Use it to understand what pyrefly infers before writing assert_type:
h = self.fc1(x)
reveal_type(h) # Revealed type: Tensor[B, 512]
Replace reveal_type with assert_type once you know the expected type.
Type-level arithmetic
Annotations can contain arithmetic on type parameters and literals:
| Expression | Example |
|---|---|
| Addition | Tensor[B, C1 + C2, H, W] — concatenation |
| Subtraction | Tensor[B, T, D - 1] |
| Multiplication | Tensor[B, NHead * DK] — multi-head reshape |
| Floor division | Tensor[B, NHead, T, D // NHead] |
| Exponentiation | Tensor[B, C * 2 ** I, H // 2 ** I] |
Simplification rules
The type checker automatically simplifies expressions:
2 * C // 2→C(H - 1) * 2 + 2→H * 2(a * b) // b→a(sound for all positive integers)
Known limitations
N * (X // N) does not simplify to X — floor division loses the
remainder, so the equivalence only holds when X is divisible by N.

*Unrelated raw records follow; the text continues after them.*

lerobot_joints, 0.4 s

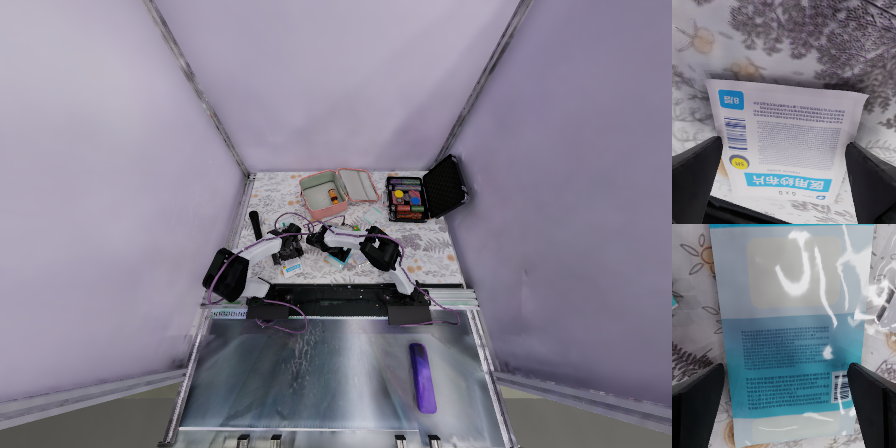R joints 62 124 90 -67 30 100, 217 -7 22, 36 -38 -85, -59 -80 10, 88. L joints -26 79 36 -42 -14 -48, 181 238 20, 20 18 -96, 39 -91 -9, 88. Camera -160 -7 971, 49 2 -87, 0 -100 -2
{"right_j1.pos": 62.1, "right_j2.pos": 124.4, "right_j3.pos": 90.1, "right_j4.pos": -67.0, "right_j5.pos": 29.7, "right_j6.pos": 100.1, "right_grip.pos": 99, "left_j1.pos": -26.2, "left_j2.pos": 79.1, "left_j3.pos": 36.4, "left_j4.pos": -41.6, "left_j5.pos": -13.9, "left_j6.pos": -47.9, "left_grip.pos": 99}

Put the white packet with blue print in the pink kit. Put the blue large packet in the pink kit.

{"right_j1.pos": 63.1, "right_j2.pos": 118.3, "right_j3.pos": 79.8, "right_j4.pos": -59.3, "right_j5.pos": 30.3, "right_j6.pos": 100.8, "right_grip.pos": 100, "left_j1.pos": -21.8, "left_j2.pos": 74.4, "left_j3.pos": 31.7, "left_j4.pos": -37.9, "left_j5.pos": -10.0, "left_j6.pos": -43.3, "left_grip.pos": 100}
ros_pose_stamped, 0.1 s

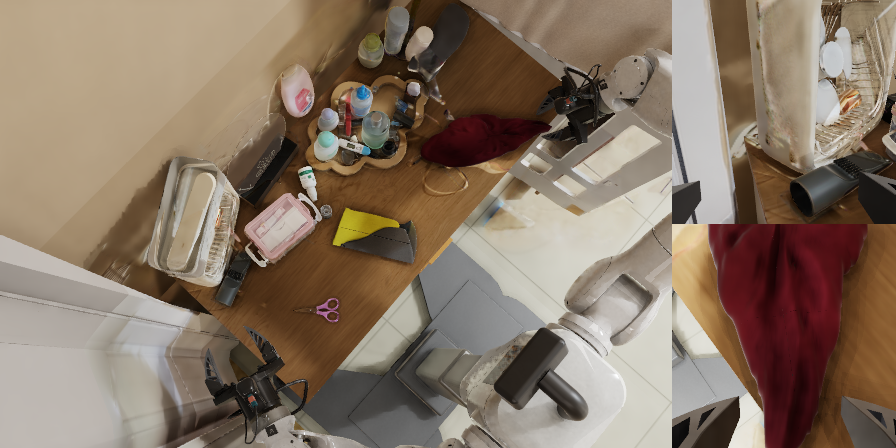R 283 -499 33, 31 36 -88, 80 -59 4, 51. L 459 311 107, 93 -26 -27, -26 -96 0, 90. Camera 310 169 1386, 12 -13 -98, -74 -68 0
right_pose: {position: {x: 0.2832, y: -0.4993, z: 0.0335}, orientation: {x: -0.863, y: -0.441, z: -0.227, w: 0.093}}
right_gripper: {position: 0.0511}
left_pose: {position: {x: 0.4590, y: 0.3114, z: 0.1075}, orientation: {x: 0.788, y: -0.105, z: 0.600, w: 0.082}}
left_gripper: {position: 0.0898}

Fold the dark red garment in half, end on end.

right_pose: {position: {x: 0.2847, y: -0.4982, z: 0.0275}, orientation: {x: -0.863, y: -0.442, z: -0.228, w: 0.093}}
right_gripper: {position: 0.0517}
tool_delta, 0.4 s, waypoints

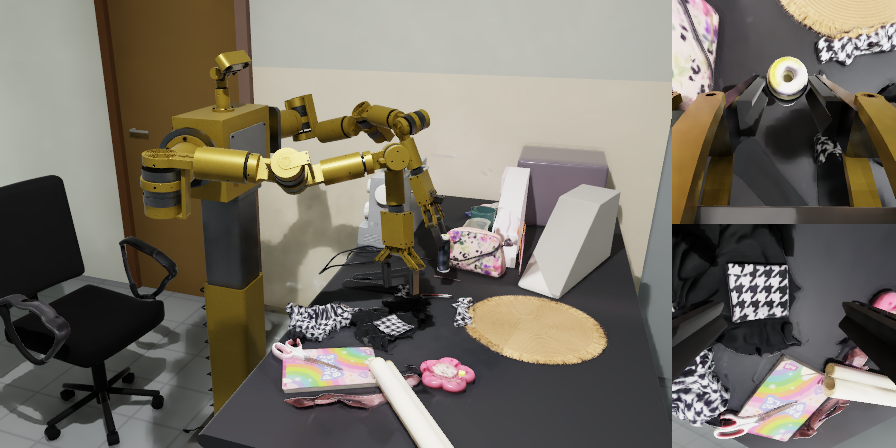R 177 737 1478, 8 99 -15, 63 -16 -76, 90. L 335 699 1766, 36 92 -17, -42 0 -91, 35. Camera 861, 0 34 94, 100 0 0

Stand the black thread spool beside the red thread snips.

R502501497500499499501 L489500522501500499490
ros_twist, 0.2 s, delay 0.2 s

The checker can't assume this. Common instances:
- Multi-head reassembly:
NHead * (D // NHead)— usetype: ignore - BiLSTM output:
2 * (D // 2)— usetype: ignore
Annotation hierarchy
When annotating local variables, choose from most to least desirable:
assert_type— verifies the checker's inference. Proves the system works, not just that you annotated correctly.- Annotation fallback —
x: Tensor[B, C, H, W] = untracked_op(...). The checker can't infer the shape, but the annotation is compatible. Document WHY. type: ignore— the checker produces a WRONG type (algebraic gap). Last resort. Always include a comment explaining the specific gap.- Bare
Tensor— shape genuinely unknowable (data-dependent token counts, conditional accumulation). Document the specific reason.
Jaxtyping compatibility
Pyrefly supports jaxtyping annotations as an alternative front-end:
| Pyrefly native | Jaxtyping equivalent |
|---|---|
Tensor[M, 2, M // 2] | Shaped[Tensor, "M 2 M//2"] |
Tensor[B, C, H, W] | Shaped[Tensor, "B C H W"] |
Jaxtyping annotations are translated internally to generics and display back in jaxtyping syntax. Note that jaxtyping cannot share symbolic dimensions across class boundaries — see the overview for details.